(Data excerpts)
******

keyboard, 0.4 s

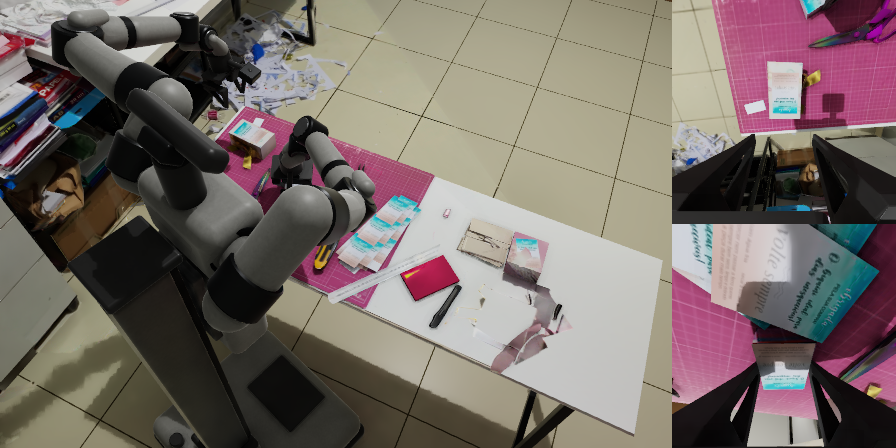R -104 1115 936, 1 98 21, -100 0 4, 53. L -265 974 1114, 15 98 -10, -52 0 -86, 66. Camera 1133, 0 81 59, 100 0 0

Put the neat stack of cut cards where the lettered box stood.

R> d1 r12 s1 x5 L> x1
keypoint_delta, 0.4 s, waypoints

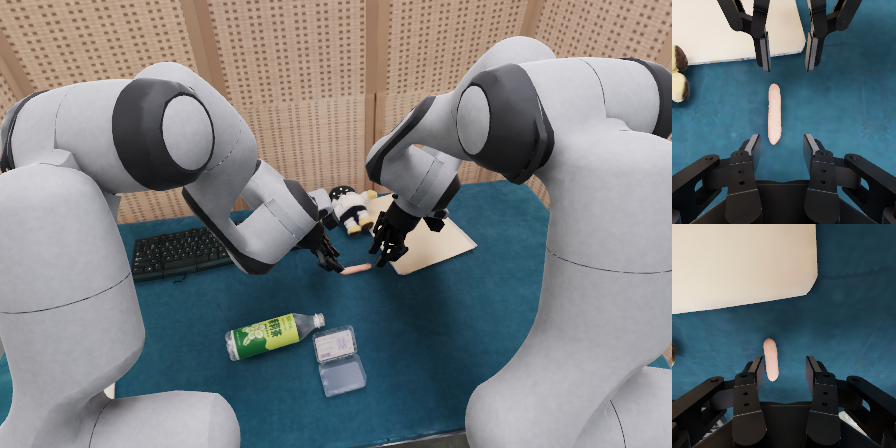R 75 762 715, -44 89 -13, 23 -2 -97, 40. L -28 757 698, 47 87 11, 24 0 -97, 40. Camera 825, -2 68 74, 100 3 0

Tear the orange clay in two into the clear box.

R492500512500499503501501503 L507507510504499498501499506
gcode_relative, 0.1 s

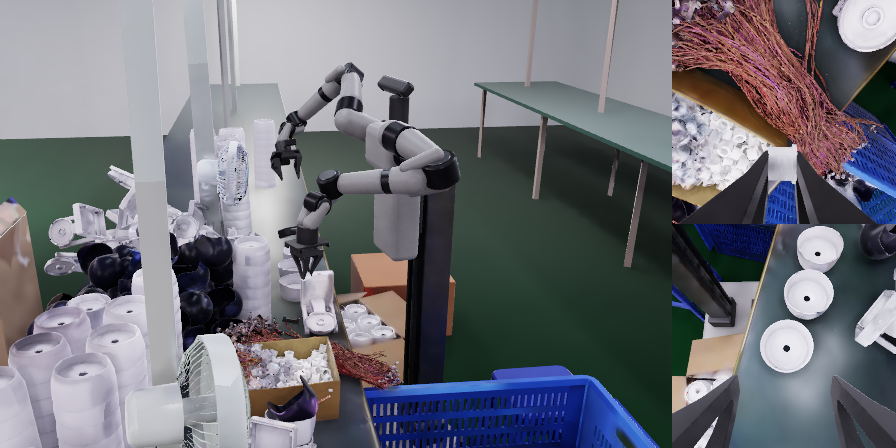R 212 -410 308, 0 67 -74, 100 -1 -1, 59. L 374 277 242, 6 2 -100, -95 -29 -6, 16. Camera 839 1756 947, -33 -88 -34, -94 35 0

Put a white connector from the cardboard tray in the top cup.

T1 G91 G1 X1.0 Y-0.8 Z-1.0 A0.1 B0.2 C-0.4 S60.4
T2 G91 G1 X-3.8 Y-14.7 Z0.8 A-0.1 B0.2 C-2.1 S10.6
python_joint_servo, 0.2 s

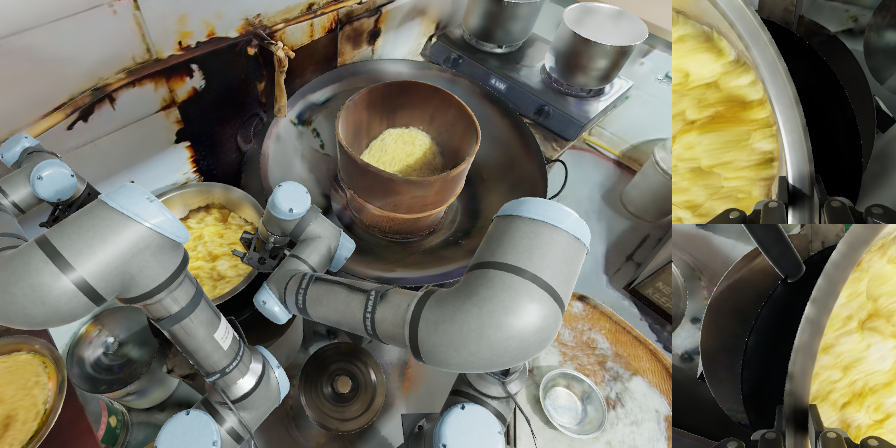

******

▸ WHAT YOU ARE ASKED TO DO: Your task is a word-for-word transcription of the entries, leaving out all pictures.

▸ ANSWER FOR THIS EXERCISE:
keyboard, 0.4 s

R -104 1115 936, 1 98 21, -100 0 4, 53. L -265 974 1114, 15 98 -10, -52 0 -86, 66. Camera 1133, 0 81 59, 100 0 0

Put the neat stack of cut cards where the lettered box stood.

R> d1 r12 s1 x5 L> x1
keypoint_delta, 0.4 s, waypoints

R 75 762 715, -44 89 -13, 23 -2 -97, 40. L -28 757 698, 47 87 11, 24 0 -97, 40. Camera 825, -2 68 74, 100 3 0

Tear the orange clay in two into the clear box.

R492500512500499503501501503 L507507510504499498501499506
gcode_relative, 0.1 s

R 212 -410 308, 0 67 -74, 100 -1 -1, 59. L 374 277 242, 6 2 -100, -95 -29 -6, 16. Camera 839 1756 947, -33 -88 -34, -94 35 0

Put a white connector from the cardboard tray in the top cup.

T1 G91 G1 X1.0 Y-0.8 Z-1.0 A0.1 B0.2 C-0.4 S60.4
T2 G91 G1 X-3.8 Y-14.7 Z0.8 A-0.1 B0.2 C-2.1 S10.6
python_joint_servo, 0.2 s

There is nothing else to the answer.